Sjöman was born in Stockholm, where he grew up in a working-class home. His father, Anders W. Sjöman, was a builder; his mother was Mandis Pettersson. Sjöman became a clerk with a cereal company aged 15, but obtained his studentexamen in 1945 and studied at the later Stockholm University. He then worked in a prison while writing plays (none of which were produced). One play became his first novel, The Teacher ("Lektorn") (1955), which was filmed in 1952 by Gustaf Molander as Defiance ("Trots").
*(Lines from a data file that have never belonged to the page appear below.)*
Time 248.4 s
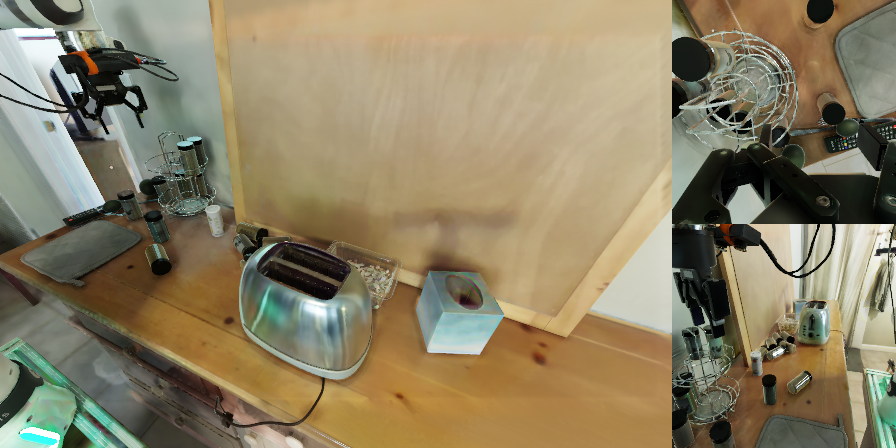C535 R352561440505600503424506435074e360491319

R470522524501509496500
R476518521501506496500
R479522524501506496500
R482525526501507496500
After taking up a scholarship to study film at UCLA in 1956, Sjöman worked with George Seaton on The Proud and Profane. He returned to Sweden, and wrote a study of Hollywood, In Hollywood ("I Hollywood") in 1961. Sjöman directed his first film in 1962, The Mistress ("Älskarinnan", also known as The Swedish Mistress), with a cast that included regular actors for Ingmar Bergman such as Bibi Andersson and Max von Sydow, showing a young woman in love with two men, one older and the other younger. He assisted Ingmar Bergman with his 1963 film, Winter Light ("Nattvardsgästerna").

Sjöman's second film, 491, from 1964, is based on a novel by Lars Görling and deals with the issues of homosexuality and juvenile delinquency; it includes a scene in which a girl is raped, off-screen, by a dog. His fourth film, My Sister, My Love (Syskonbädd 1782), from 1966, again starred Bibi Andersson and is based on Tis Pity She's a Whore, an 18th century story of incest between a brother and his twin sister.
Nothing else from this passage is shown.